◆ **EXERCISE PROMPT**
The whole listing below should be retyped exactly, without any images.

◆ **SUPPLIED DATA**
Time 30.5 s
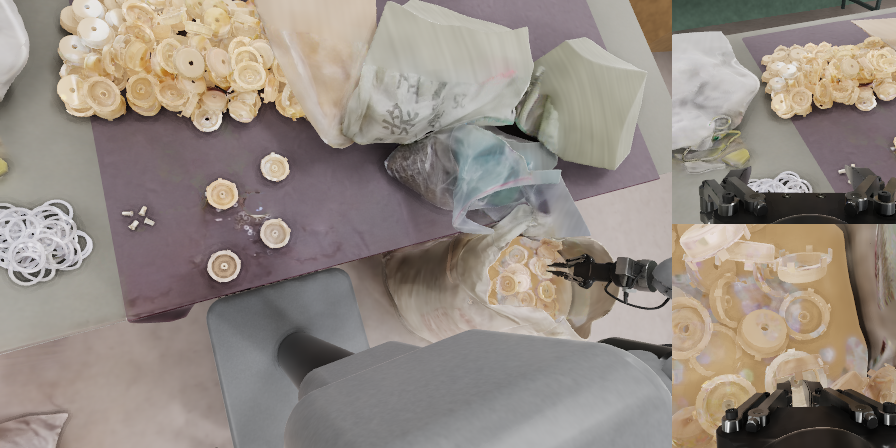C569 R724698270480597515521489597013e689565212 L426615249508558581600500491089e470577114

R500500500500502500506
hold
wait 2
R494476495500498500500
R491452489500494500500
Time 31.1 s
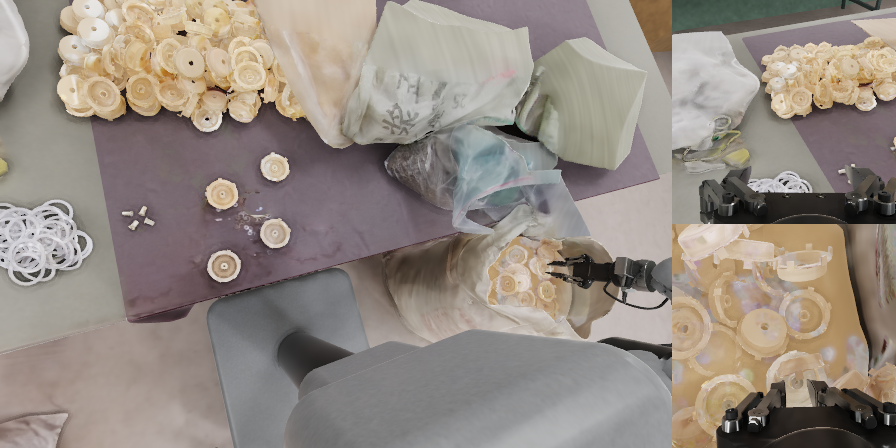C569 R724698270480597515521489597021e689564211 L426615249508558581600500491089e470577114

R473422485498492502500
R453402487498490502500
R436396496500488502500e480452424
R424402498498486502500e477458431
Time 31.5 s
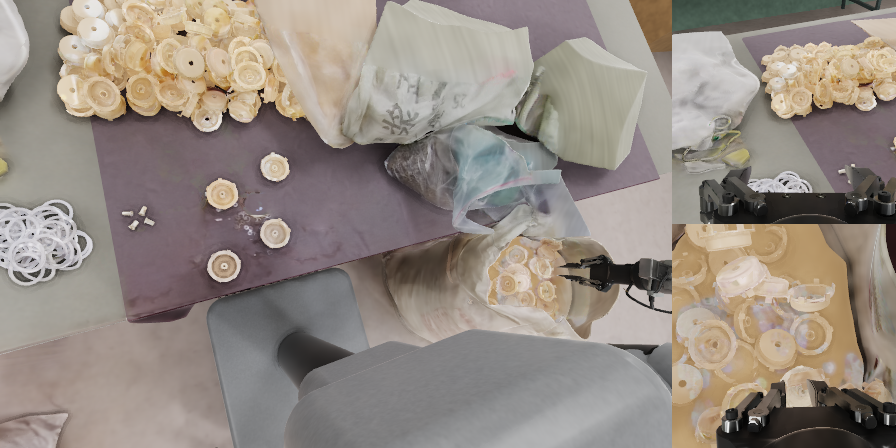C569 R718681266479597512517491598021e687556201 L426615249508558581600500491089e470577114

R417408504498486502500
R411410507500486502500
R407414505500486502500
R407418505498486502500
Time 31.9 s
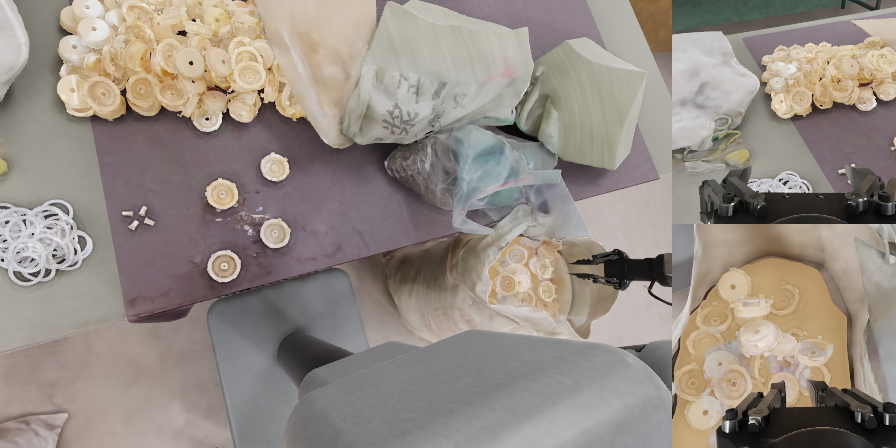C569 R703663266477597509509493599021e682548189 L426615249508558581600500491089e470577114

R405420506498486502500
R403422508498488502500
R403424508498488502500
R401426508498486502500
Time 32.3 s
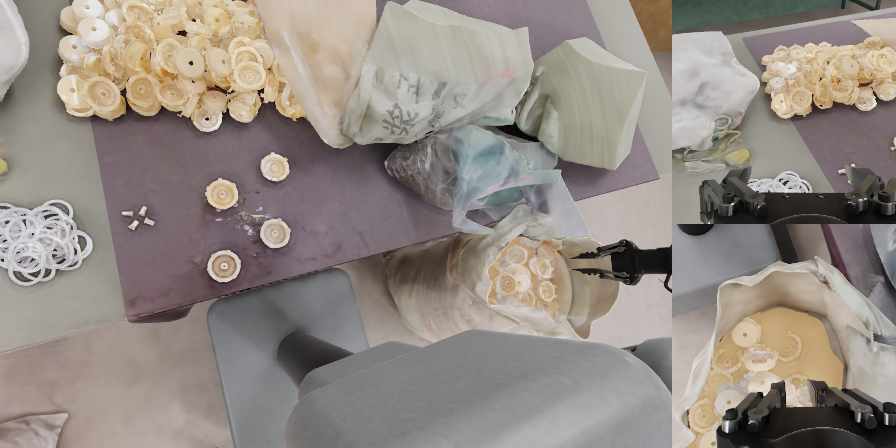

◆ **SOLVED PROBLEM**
Time 30.5 s
C569 R724698270480597515521489597013e689565212 L426615249508558581600500491089e470577114

R500500500500502500506
hold
wait 2
R494476495500498500500
R491452489500494500500
Time 31.1 s
C569 R724698270480597515521489597021e689564211 L426615249508558581600500491089e470577114

R473422485498492502500
R453402487498490502500
R436396496500488502500e480452424
R424402498498486502500e477458431
Time 31.5 s
C569 R718681266479597512517491598021e687556201 L426615249508558581600500491089e470577114

R417408504498486502500
R411410507500486502500
R407414505500486502500
R407418505498486502500
Time 31.9 s
C569 R703663266477597509509493599021e682548189 L426615249508558581600500491089e470577114

R405420506498486502500
R403422508498488502500
R403424508498488502500
R401426508498486502500
Time 32.3 s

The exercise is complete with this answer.